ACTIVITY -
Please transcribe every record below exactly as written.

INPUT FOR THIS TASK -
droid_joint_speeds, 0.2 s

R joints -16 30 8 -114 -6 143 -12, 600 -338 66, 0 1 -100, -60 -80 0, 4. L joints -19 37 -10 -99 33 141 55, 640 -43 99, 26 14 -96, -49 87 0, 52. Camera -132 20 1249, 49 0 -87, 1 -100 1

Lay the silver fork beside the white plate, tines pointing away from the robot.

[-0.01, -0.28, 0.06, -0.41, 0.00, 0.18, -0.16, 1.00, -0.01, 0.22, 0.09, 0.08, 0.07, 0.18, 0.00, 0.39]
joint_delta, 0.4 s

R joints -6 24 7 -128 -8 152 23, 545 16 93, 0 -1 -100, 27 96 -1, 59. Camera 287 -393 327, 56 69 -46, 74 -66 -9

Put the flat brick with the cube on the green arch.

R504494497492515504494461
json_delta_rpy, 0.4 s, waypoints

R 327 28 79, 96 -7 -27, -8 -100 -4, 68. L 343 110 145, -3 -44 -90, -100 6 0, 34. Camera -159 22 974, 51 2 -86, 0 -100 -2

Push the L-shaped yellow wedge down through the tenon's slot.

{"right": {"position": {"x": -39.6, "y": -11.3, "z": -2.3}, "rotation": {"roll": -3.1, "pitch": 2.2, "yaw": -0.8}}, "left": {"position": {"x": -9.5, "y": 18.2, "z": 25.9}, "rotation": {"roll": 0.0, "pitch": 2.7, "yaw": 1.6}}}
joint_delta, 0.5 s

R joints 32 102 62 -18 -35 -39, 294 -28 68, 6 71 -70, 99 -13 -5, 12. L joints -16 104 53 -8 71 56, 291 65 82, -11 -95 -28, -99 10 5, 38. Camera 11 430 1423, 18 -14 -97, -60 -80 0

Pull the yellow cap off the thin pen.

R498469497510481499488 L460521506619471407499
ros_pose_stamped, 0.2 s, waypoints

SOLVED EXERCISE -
droid_joint_speeds, 0.2 s

R joints -16 30 8 -114 -6 143 -12, 600 -338 66, 0 1 -100, -60 -80 0, 4. L joints -19 37 -10 -99 33 141 55, 640 -43 99, 26 14 -96, -49 87 0, 52. Camera -132 20 1249, 49 0 -87, 1 -100 1

Lay the silver fork beside the white plate, tines pointing away from the robot.

[-0.01, -0.28, 0.06, -0.41, 0.00, 0.18, -0.16, 1.00, -0.01, 0.22, 0.09, 0.08, 0.07, 0.18, 0.00, 0.39]
joint_delta, 0.4 s

R joints -6 24 7 -128 -8 152 23, 545 16 93, 0 -1 -100, 27 96 -1, 59. Camera 287 -393 327, 56 69 -46, 74 -66 -9

Put the flat brick with the cube on the green arch.

R504494497492515504494461
json_delta_rpy, 0.4 s, waypoints

R 327 28 79, 96 -7 -27, -8 -100 -4, 68. L 343 110 145, -3 -44 -90, -100 6 0, 34. Camera -159 22 974, 51 2 -86, 0 -100 -2

Push the L-shaped yellow wedge down through the tenon's slot.

{"right": {"position": {"x": -39.6, "y": -11.3, "z": -2.3}, "rotation": {"roll": -3.1, "pitch": 2.2, "yaw": -0.8}}, "left": {"position": {"x": -9.5, "y": 18.2, "z": 25.9}, "rotation": {"roll": 0.0, "pitch": 2.7, "yaw": 1.6}}}
joint_delta, 0.5 s

R joints 32 102 62 -18 -35 -39, 294 -28 68, 6 71 -70, 99 -13 -5, 12. L joints -16 104 53 -8 71 56, 291 65 82, -11 -95 -28, -99 10 5, 38. Camera 11 430 1423, 18 -14 -97, -60 -80 0

Pull the yellow cap off the thin pen.

R498469497510481499488 L460521506619471407499
ros_pose_stamped, 0.2 s, waypoints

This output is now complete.